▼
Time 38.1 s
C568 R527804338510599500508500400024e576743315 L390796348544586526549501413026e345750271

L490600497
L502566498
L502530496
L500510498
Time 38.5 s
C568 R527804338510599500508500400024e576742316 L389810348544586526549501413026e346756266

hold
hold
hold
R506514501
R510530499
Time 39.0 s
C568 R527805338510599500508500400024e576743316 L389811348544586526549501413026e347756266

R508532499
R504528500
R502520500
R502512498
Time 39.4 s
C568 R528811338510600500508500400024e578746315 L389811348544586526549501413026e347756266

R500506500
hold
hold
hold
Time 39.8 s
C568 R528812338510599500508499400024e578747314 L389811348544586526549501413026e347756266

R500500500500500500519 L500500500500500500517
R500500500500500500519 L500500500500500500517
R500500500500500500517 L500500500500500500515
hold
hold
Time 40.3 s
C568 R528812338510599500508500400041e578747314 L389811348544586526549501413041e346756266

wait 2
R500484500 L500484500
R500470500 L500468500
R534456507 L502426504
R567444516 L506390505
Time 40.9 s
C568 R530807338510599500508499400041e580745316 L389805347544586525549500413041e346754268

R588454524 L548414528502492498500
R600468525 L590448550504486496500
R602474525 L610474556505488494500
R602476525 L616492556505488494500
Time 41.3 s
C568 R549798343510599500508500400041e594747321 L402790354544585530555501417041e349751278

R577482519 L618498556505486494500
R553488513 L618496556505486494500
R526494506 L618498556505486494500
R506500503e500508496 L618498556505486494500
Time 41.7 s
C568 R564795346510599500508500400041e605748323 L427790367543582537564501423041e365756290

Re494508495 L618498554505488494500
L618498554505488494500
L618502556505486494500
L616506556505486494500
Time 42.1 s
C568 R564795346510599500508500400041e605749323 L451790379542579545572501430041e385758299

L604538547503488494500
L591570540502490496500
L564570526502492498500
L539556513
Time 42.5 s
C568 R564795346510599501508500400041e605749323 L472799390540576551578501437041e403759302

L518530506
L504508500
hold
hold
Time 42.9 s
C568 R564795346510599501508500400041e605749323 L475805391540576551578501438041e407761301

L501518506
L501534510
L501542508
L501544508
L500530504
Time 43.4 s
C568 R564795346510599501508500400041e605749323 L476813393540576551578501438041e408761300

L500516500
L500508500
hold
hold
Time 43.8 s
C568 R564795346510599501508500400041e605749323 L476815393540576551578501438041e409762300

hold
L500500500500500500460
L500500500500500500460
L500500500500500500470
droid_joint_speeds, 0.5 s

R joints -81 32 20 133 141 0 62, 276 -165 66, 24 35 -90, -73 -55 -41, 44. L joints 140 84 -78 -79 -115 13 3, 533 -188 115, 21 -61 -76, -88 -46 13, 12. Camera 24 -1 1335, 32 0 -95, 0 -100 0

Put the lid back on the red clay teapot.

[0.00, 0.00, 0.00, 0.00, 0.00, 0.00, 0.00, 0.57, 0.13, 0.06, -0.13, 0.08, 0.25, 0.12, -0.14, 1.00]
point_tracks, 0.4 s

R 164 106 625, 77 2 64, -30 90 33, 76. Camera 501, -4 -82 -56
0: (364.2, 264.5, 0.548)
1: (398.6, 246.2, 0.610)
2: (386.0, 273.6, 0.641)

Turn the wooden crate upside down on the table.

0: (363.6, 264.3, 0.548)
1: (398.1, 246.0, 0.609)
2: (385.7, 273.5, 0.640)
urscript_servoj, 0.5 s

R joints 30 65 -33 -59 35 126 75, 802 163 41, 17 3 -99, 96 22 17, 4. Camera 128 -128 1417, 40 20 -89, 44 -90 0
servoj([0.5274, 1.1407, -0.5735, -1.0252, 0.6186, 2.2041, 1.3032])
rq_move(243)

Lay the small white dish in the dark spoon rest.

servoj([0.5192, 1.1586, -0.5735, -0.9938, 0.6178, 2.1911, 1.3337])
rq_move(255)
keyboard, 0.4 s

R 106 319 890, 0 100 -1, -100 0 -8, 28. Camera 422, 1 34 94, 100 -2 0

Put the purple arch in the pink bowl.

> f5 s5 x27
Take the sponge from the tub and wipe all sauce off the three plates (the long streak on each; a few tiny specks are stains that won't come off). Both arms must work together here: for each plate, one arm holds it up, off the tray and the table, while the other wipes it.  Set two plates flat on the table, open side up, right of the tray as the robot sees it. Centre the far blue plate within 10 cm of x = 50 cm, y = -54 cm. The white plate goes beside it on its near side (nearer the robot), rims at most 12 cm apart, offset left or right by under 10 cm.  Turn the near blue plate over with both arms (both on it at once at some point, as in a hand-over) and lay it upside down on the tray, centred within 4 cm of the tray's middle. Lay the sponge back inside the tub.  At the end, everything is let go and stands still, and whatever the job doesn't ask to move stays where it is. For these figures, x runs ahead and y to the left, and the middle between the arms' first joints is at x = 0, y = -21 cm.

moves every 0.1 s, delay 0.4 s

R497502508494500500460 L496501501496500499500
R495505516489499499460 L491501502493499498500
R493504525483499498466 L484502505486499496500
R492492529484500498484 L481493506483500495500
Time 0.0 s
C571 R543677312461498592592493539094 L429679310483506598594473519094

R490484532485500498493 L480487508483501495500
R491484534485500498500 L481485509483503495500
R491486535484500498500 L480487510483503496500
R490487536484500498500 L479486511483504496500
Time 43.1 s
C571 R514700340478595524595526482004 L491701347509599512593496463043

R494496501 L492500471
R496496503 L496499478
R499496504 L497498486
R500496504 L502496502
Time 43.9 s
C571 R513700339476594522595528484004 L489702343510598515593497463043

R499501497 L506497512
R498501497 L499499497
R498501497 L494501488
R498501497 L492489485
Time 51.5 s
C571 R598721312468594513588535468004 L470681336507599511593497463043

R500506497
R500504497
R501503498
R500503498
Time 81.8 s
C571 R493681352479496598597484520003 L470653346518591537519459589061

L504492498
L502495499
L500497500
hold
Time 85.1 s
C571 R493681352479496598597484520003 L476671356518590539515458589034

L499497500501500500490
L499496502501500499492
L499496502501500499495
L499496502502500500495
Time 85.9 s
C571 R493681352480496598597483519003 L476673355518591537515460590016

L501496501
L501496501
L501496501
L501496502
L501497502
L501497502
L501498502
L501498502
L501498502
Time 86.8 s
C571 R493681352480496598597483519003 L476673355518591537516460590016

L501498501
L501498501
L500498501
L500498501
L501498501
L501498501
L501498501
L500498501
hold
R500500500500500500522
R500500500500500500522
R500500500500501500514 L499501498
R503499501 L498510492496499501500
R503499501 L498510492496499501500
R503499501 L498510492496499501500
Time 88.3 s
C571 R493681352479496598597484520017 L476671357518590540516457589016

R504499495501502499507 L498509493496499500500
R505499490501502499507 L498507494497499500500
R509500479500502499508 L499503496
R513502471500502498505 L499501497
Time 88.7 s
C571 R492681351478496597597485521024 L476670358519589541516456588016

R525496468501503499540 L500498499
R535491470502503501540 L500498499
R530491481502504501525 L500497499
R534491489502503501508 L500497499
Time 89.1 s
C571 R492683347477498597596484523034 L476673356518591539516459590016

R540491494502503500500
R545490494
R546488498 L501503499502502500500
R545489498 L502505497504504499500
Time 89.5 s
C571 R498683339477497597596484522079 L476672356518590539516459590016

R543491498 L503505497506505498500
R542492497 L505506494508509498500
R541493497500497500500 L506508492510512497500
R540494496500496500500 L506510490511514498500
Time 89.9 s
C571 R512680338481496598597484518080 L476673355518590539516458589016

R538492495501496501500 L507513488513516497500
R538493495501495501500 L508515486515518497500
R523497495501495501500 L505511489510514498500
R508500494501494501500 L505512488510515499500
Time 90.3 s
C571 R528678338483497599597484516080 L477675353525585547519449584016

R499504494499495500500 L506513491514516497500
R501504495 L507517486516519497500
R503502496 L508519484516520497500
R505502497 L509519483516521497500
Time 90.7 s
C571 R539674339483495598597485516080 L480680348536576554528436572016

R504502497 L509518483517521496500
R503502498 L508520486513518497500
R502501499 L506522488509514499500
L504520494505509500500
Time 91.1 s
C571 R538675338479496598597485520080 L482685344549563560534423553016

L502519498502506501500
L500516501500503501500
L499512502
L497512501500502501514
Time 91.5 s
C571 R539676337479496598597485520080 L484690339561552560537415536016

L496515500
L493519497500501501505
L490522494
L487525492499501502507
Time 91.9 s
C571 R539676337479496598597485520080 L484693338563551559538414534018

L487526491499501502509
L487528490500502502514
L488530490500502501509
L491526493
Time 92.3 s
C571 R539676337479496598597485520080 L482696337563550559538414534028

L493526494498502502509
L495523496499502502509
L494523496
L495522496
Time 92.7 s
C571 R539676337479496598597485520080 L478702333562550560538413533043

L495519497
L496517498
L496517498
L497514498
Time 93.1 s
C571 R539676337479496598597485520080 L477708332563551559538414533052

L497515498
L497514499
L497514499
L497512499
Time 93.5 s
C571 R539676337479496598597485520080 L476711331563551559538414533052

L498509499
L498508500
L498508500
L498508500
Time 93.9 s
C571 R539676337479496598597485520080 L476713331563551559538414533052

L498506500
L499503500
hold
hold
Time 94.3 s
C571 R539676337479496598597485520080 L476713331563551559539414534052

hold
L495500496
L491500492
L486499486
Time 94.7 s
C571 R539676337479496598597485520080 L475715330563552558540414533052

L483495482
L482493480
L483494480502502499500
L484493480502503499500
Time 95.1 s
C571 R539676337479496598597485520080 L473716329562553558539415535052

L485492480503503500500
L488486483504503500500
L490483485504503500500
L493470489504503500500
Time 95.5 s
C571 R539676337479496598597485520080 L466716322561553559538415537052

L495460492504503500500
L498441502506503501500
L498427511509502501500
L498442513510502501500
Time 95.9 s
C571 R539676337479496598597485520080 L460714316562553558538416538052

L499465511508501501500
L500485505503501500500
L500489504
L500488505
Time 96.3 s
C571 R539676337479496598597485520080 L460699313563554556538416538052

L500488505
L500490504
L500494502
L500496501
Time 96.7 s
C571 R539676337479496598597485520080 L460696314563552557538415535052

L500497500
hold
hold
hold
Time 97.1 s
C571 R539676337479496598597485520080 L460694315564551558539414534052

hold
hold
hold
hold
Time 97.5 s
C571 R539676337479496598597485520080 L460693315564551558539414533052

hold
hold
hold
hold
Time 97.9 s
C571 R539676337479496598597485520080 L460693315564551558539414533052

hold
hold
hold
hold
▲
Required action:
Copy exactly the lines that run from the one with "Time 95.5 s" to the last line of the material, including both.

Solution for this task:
Time 95.5 s
C571 R539676337479496598597485520080 L466716322561553559538415537052

L495460492504503500500
L498441502506503501500
L498427511509502501500
L498442513510502501500
Time 95.9 s
C571 R539676337479496598597485520080 L460714316562553558538416538052

L499465511508501501500
L500485505503501500500
L500489504
L500488505
Time 96.3 s
C571 R539676337479496598597485520080 L460699313563554556538416538052

L500488505
L500490504
L500494502
L500496501
Time 96.7 s
C571 R539676337479496598597485520080 L460696314563552557538415535052

L500497500
hold
hold
hold
Time 97.1 s
C571 R539676337479496598597485520080 L460694315564551558539414534052

hold
hold
hold
hold
Time 97.5 s
C571 R539676337479496598597485520080 L460693315564551558539414533052

hold
hold
hold
hold
Time 97.9 s
C571 R539676337479496598597485520080 L460693315564551558539414533052

hold
hold
hold
hold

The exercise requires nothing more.